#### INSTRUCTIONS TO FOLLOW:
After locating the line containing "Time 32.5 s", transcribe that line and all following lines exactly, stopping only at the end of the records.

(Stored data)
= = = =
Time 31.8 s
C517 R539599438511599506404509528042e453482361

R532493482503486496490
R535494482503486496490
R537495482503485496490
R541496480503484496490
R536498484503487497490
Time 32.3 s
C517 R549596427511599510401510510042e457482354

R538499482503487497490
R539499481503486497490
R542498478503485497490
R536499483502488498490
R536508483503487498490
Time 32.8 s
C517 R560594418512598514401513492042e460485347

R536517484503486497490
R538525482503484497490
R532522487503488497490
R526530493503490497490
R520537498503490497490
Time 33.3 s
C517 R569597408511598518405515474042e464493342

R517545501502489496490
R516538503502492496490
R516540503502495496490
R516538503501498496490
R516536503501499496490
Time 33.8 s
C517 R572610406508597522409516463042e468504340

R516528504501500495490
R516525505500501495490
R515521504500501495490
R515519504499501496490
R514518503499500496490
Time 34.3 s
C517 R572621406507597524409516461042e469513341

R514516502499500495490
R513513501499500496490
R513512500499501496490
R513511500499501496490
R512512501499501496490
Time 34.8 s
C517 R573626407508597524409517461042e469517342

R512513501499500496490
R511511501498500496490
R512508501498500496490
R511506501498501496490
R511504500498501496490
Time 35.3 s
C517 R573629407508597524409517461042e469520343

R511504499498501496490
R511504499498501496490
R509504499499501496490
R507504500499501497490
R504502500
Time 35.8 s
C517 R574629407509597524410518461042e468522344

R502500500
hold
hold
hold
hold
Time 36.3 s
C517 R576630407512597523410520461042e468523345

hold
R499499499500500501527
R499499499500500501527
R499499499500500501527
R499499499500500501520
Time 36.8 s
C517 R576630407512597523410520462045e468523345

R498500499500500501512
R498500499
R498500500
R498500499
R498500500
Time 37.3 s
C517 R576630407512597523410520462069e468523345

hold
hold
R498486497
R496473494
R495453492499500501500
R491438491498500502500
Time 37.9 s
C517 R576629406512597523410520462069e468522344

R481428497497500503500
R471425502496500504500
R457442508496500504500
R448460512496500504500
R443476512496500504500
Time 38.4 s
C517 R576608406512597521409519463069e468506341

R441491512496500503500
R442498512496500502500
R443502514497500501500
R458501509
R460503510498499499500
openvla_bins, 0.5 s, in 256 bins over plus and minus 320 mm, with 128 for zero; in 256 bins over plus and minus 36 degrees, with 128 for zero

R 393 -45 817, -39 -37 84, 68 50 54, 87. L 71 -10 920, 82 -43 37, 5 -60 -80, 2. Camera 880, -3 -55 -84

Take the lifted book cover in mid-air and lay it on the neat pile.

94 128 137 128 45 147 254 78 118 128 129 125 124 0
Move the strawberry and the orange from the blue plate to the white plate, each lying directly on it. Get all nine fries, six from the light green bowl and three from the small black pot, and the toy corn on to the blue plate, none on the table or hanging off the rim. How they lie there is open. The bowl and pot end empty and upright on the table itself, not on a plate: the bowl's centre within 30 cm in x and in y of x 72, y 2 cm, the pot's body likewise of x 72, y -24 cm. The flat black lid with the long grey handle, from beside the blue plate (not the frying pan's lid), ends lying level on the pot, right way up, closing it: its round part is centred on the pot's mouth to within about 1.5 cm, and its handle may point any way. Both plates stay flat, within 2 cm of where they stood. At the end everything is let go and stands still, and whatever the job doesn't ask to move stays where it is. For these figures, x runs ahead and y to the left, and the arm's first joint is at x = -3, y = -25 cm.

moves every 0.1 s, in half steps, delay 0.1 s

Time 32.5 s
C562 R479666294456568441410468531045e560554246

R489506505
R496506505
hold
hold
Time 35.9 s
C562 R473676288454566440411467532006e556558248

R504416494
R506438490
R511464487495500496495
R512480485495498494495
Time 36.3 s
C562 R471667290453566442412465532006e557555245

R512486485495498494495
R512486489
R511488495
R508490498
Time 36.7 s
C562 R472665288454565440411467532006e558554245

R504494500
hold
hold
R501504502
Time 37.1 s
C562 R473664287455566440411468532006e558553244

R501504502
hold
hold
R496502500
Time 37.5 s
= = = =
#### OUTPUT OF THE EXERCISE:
Time 32.5 s
C562 R479666294456568441410468531045e560554246

R489506505
R496506505
hold
hold
Time 35.9 s
C562 R473676288454566440411467532006e556558248

R504416494
R506438490
R511464487495500496495
R512480485495498494495
Time 36.3 s
C562 R471667290453566442412465532006e557555245

R512486485495498494495
R512486489
R511488495
R508490498
Time 36.7 s
C562 R472665288454565440411467532006e558554245

R504494500
hold
hold
R501504502
Time 37.1 s
C562 R473664287455566440411468532006e558553244

R501504502
hold
hold
R496502500
Time 37.5 s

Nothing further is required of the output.